2) Greg Egan’s Quarantine. It’s an sf mystery and this is the big reveal, so I’m putting the concept in spoilers.

One day we wake up to find the whole solar system surrounded by a mirror-like sphere–NO visible light gets out, it’s a perfect reflective surface (he handwaves away heat issues, stuff like that). So we can’t see anything beyond, say, the Oort cloud.

Remember Schrodinger’s cat? The idea that until you open the box, the cat is “smeared” across all possible outcomes between alive and dead? Turns out, that of all the races in the universe, we’re the only ones who don’t live that way–every other individual in every other race across the galaxy lives smeared across all possible outcomes. Or they did, until we came along. When we look at them, we “open Schrodinger’s box” and nail them to one existance…killing billions of varients. And our telescopes are getting better…

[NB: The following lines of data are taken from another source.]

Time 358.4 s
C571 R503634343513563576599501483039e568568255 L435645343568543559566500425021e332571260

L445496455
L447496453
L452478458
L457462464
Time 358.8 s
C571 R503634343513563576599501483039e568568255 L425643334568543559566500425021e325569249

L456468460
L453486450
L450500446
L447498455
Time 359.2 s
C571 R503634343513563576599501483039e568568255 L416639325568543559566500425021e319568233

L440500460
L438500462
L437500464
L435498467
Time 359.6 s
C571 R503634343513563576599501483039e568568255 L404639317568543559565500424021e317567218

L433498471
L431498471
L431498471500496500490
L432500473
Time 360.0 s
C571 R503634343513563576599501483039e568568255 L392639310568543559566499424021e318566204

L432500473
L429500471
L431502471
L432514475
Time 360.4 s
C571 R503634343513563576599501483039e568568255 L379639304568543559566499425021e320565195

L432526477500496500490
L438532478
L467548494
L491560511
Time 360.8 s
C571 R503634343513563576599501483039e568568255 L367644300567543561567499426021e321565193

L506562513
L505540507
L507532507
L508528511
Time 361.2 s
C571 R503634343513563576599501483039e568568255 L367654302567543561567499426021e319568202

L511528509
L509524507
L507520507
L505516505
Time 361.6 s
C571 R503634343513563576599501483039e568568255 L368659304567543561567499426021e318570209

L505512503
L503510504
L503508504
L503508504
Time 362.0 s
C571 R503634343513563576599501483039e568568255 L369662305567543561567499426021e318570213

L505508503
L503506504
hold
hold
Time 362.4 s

They put up the mirror to stop us from unwitting galactic genocide.

Which blew me away.

Weirdly, I don’t remember the actual story all that much–a detective searching for a missing girl or something–but the concept has stuck with me for years.

Reminds me of a sf short story I once read in which astronauts from Earth reach another habitable world and are sitting around a campfire. A humanoid alien shows up out of the dark, surprising them. It sits down and begins talking in a friendly way to them. It explains [spoiler]that the galaxy was once ruled by a terribly cruel, dictatorial master race. After millenia, the other races were able to overthrow their tyranny and hunt down virtually all of them. Some members of the master race went into hiding, though, in remote star systems. From time to time, having long forgotten their lineage, they relearn starflight and emerge back into the galaxy… and it just happened again. As the Earth astronauts realize what this means, the alien kills them all, and checks their ship’s computer to learn their point of origin.

Brrrr.[/spoiler]

Not really mumbo-jmbo, but standard sci-fi monster movie stuff. After the Army has killed the monsters that have ravaged the country, the white coated scientist usually says something like: “maybe mankind is not ready for contact with superior races from the stars”…or something like that.:o

Either Alan Dean Foster borrowed that idea from the story you list or vice versa. Except for the downer ending, it’s almost exactly the same as Foster’s “With Friends Like These…”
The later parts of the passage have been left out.